Brain tumors are among the most devastating medical conditions in humans. While brain tumors are most common in adults, there are certain types that only affect children. In fact, among all cancers that occur in children, brain tumors are now responsible for the most deaths. Surviving patients often develop long-term neurological and cognitive deficits. This is due to brain injury caused by the tumor itself and treatment with chemotherapy and radiation therapy, which can have detrimental effects on the developing nervous system. Treatment intensity therefore needs to carefully balance the risk of not eliminating the tumor with the adverse effects caused by the treatment itself.
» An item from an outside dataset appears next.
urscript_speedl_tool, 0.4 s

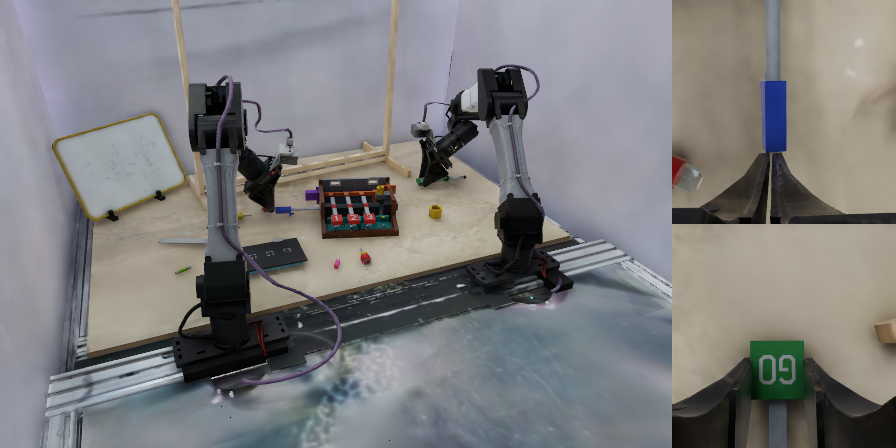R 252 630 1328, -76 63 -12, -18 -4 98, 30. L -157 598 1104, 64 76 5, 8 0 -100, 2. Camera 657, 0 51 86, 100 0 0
My past and future research centers around better understanding, diagnosing and treating brain tumors in children. There is great potential in using modern genomic techniques and advanced computer algorithms (artificial intelligence) to make accurate predictions if a patient is at high or low risk of relapsing and dying of their disease. These predictions can then be used to guide decisions on treatment intensity for young patients.  Currently, these predictions are based on a small number of clinical and molecular parameters. I propose to develop a model that utilizes half a million of epigenetic markers that are measured in tumor tissues from patients. (“Epigenetic” refers to modifications of the genome that determine how it is regulated). To create this prediction model, my team and I will use data from more than one thousand patients that have been enrolled in clinical trials. Our machine learning algorithms will then automatically “learn” complicated combinations of epigenetic markers that provide accurate predictions in a much better way than any human could do.

The resulting prediction model will be a valuable tool in research and clinical practice, with the potential to improve treatments and lives of children with brain tumors. The concepts and technologies developed in this project will function as an early example of the application of artificial intelligence in healthcare and could be broadly applied to other types of cancer.